Data Flow Overview

Learn about Data Flow and how you can use it to easily create, share, run, and view the output of Apache Spark  applications.

The Data Flow architecture showing Applications, Library, and Runs in the User Layer. Below this is the Administrator Layer consisting of Administrator controls for access policies and usage limits. Below is the Infrastructure Layer of elastic compute and the elastic storage. Finally is the Security Layer consisting of identity management and access management.

Data Flow Concepts

An understanding of these concepts is essential for using Data Flow.

Data Flow Applications
An Application is an infinitely reusable Spark application template consisting of a Spark application, its dependencies, default parameters, and a default run-time resource specification. Once a developer creates a Data Flow Application, anyone can use it without worrying about the complexities of deploying it, setting it up, or running it.
Data Flow Library
The Library is the central repository of Data Flow Applications. Anyone can browse, search, and execute applications published to the Library, subject to having the correct permissions in the Data Flow system.
Data Flow Runs
Every time a Data Flow Application is run, a Run is created. The Data Flow Run captures the Application's output, logs, and statistics that are automatically securely stored. Output is saved so it can be viewed by anyone with the correct permissions using the UI or REST API. Runs give you secure access to the Spark UI for debugging and diagnostics.
Elastic Compute
Every time you run a Data Flow Application, you decide how big you want it to be. Data Flow allocates your VMs, runs your job, securely captures all output, and shuts the cluster down. You don't have anything to maintain in Data Flow. Clusters only run when there is real work to do.
Elastic Storage
Data Flow works with the Oracle Cloud Infrastructure Object Storage service. For more information, see the Overview of Object Storage.
Security
Data Flow is integrated with Oracle Cloud Infrastructure Identity and Access Management (IAM) for authentication and authorization. Your Spark applications run on behalf of the person who launches them. This means that the Spark application has the same privileges the end user has. You do not need to use credentials to access any IAM-capable system. In addition, Data Flow benefits from all the other security attributes of Oracle Cloud Infrastructure including transparent encryption of data at rest and in motion.
Administrator Controls
Data Flow allows you to set service limits, and create administrators who have full control over all applications and runs. You are in control regardless of how many users you have.
Apache Spark
Apache Spark is a unified analytics engine for big data processing, with built-in modules for streaming, SQL, machine learning and graph processing.
Spark Application
A Spark Application uses the Spark API to perform distributed data processing tasks. Spark Applications can be written in several languages including Java, Python and more.
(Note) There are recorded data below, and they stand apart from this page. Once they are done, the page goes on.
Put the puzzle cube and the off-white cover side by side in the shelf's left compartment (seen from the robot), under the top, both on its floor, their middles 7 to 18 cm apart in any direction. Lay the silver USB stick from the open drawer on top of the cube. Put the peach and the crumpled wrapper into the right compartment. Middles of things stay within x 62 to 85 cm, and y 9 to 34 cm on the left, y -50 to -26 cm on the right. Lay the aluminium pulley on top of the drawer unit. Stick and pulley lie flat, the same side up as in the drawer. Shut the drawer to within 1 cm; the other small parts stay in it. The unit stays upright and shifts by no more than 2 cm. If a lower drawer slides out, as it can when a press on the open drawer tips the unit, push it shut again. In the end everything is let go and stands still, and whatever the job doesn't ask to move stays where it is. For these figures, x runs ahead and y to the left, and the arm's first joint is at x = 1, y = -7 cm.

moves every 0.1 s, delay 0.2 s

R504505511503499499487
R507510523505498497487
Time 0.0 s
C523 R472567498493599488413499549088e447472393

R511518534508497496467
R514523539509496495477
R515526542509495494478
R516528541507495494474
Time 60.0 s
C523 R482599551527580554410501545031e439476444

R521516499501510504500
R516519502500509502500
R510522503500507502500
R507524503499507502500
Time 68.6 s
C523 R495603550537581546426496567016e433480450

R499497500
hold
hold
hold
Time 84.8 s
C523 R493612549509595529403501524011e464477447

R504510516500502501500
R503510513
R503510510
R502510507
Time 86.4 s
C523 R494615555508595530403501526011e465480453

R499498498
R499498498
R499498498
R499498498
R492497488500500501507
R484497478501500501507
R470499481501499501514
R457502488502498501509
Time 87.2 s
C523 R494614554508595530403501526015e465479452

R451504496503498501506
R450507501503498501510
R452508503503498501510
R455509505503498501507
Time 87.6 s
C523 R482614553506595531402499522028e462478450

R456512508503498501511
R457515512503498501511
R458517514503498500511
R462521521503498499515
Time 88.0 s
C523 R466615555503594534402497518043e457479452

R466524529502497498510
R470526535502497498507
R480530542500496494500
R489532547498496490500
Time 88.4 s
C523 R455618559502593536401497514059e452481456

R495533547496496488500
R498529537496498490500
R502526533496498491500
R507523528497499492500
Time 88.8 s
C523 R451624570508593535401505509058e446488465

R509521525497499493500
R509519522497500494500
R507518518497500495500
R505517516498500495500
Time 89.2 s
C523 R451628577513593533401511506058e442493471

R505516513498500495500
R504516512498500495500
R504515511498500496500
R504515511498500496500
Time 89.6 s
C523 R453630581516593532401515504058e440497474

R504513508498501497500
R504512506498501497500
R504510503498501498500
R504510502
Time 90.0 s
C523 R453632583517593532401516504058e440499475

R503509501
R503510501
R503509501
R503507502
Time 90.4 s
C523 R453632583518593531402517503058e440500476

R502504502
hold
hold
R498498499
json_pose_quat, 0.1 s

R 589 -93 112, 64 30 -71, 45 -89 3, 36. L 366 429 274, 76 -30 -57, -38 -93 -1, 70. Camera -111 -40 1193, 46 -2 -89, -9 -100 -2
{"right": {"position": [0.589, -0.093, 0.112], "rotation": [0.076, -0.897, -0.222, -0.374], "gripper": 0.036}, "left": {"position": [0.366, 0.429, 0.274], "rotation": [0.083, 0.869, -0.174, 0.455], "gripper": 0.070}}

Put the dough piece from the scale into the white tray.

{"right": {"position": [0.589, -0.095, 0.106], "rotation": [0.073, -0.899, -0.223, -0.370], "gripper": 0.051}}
Spark Applications manifest themselves as files such as JAR files that are executed within the Spark framework.
Spark UI
The Spark UI is included with Apache Spark and is an important tool for debugging and diagnosing Spark applications. You can access the Spark UI for any Data Flow Run, subject to the Run’s authorization policies.
Spark Logs
Spark generates Spark Log files which are useful for debugging and diagnostics. Each Data Flow Run automatically stores log files which you can access via UI or API, subject to the Run’s authorization policies.
Enhanced Logs
Driver and executor logs, both StdOut and StdErr, provided by Oracle Cloud Infrastructure Logging. It is optional whether you use them.